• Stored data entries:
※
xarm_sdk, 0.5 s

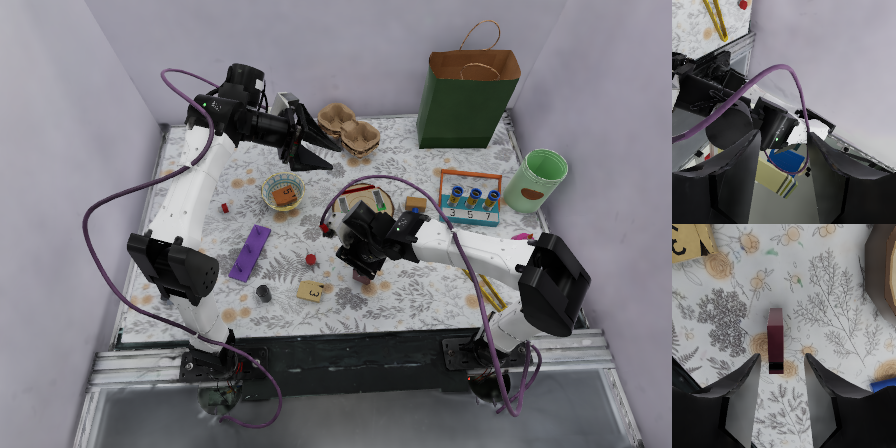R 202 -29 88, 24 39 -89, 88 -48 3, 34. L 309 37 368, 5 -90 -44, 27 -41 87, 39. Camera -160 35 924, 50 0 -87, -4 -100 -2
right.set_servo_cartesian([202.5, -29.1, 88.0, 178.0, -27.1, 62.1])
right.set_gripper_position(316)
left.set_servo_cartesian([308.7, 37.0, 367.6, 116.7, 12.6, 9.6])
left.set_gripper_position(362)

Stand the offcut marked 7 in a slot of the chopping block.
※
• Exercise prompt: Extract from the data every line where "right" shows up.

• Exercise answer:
right.set_servo_cartesian([202.5, -29.1, 88.0, 178.0, -27.1, 62.1])
right.set_gripper_position(316)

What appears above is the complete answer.